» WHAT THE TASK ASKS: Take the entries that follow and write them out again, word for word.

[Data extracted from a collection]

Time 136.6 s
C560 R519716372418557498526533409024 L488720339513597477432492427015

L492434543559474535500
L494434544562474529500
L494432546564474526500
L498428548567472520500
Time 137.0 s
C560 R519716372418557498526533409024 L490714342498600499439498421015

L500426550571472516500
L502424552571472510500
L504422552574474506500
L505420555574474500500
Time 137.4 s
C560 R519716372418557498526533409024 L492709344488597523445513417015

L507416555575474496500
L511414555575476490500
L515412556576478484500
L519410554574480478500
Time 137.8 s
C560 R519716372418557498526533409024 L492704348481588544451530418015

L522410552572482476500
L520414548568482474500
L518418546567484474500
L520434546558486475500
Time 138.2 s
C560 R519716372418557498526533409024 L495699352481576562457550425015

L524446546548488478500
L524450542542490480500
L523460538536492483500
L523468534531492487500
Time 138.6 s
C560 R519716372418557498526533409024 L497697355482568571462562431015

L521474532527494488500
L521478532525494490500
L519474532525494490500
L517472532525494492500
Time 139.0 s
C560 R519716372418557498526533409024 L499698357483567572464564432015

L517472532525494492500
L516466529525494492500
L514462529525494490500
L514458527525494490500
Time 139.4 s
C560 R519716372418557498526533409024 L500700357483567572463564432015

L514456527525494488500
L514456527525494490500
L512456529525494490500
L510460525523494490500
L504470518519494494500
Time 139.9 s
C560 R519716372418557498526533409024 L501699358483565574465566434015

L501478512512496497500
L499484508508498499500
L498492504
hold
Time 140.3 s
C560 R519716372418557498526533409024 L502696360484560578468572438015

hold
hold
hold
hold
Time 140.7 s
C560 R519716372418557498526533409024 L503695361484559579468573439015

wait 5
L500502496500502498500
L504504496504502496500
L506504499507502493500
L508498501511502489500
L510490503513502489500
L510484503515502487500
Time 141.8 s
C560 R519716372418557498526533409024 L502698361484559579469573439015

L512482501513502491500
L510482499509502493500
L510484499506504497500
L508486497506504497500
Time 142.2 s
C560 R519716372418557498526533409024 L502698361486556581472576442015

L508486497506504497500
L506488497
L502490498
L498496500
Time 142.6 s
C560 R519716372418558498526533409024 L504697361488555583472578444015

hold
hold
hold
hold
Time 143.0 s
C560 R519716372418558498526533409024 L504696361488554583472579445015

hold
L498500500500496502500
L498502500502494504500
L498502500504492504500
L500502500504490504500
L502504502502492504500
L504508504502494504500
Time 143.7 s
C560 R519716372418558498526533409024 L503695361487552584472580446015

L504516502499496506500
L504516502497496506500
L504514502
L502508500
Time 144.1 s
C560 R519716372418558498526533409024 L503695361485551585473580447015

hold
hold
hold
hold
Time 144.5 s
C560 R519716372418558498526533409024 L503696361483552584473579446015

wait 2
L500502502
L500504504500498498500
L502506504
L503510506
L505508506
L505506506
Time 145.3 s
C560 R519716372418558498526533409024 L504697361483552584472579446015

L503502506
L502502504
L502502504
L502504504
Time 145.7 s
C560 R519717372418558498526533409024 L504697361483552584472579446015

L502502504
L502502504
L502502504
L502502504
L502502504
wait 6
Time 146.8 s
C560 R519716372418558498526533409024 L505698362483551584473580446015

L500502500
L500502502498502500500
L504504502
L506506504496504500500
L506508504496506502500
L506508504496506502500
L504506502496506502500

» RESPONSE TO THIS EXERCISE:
Time 136.6 s
C560 R519716372418557498526533409024 L488720339513597477432492427015

L492434543559474535500
L494434544562474529500
L494432546564474526500
L498428548567472520500
Time 137.0 s
C560 R519716372418557498526533409024 L490714342498600499439498421015

L500426550571472516500
L502424552571472510500
L504422552574474506500
L505420555574474500500
Time 137.4 s
C560 R519716372418557498526533409024 L492709344488597523445513417015

L507416555575474496500
L511414555575476490500
L515412556576478484500
L519410554574480478500
Time 137.8 s
C560 R519716372418557498526533409024 L492704348481588544451530418015

L522410552572482476500
L520414548568482474500
L518418546567484474500
L520434546558486475500
Time 138.2 s
C560 R519716372418557498526533409024 L495699352481576562457550425015

L524446546548488478500
L524450542542490480500
L523460538536492483500
L523468534531492487500
Time 138.6 s
C560 R519716372418557498526533409024 L497697355482568571462562431015

L521474532527494488500
L521478532525494490500
L519474532525494490500
L517472532525494492500
Time 139.0 s
C560 R519716372418557498526533409024 L499698357483567572464564432015

L517472532525494492500
L516466529525494492500
L514462529525494490500
L514458527525494490500
Time 139.4 s
C560 R519716372418557498526533409024 L500700357483567572463564432015

L514456527525494488500
L514456527525494490500
L512456529525494490500
L510460525523494490500
L504470518519494494500
Time 139.9 s
C560 R519716372418557498526533409024 L501699358483565574465566434015

L501478512512496497500
L499484508508498499500
L498492504
hold
Time 140.3 s
C560 R519716372418557498526533409024 L502696360484560578468572438015

hold
hold
hold
hold
Time 140.7 s
C560 R519716372418557498526533409024 L503695361484559579468573439015

wait 5
L500502496500502498500
L504504496504502496500
L506504499507502493500
L508498501511502489500
L510490503513502489500
L510484503515502487500
Time 141.8 s
C560 R519716372418557498526533409024 L502698361484559579469573439015

L512482501513502491500
L510482499509502493500
L510484499506504497500
L508486497506504497500
Time 142.2 s
C560 R519716372418557498526533409024 L502698361486556581472576442015

L508486497506504497500
L506488497
L502490498
L498496500
Time 142.6 s
C560 R519716372418558498526533409024 L504697361488555583472578444015

hold
hold
hold
hold
Time 143.0 s
C560 R519716372418558498526533409024 L504696361488554583472579445015

hold
L498500500500496502500
L498502500502494504500
L498502500504492504500
L500502500504490504500
L502504502502492504500
L504508504502494504500
Time 143.7 s
C560 R519716372418558498526533409024 L503695361487552584472580446015

L504516502499496506500
L504516502497496506500
L504514502
L502508500
Time 144.1 s
C560 R519716372418558498526533409024 L503695361485551585473580447015

hold
hold
hold
hold
Time 144.5 s
C560 R519716372418558498526533409024 L503696361483552584473579446015

wait 2
L500502502
L500504504500498498500
L502506504
L503510506
L505508506
L505506506
Time 145.3 s
C560 R519716372418558498526533409024 L504697361483552584472579446015

L503502506
L502502504
L502502504
L502504504
Time 145.7 s
C560 R519717372418558498526533409024 L504697361483552584472579446015

L502502504
L502502504
L502502504
L502502504
L502502504
wait 6
Time 146.8 s
C560 R519716372418558498526533409024 L505698362483551584473580446015

L500502500
L500502502498502500500
L504504502
L506506504496504500500
L506508504496506502500
L506508504496506502500
L504506502496506502500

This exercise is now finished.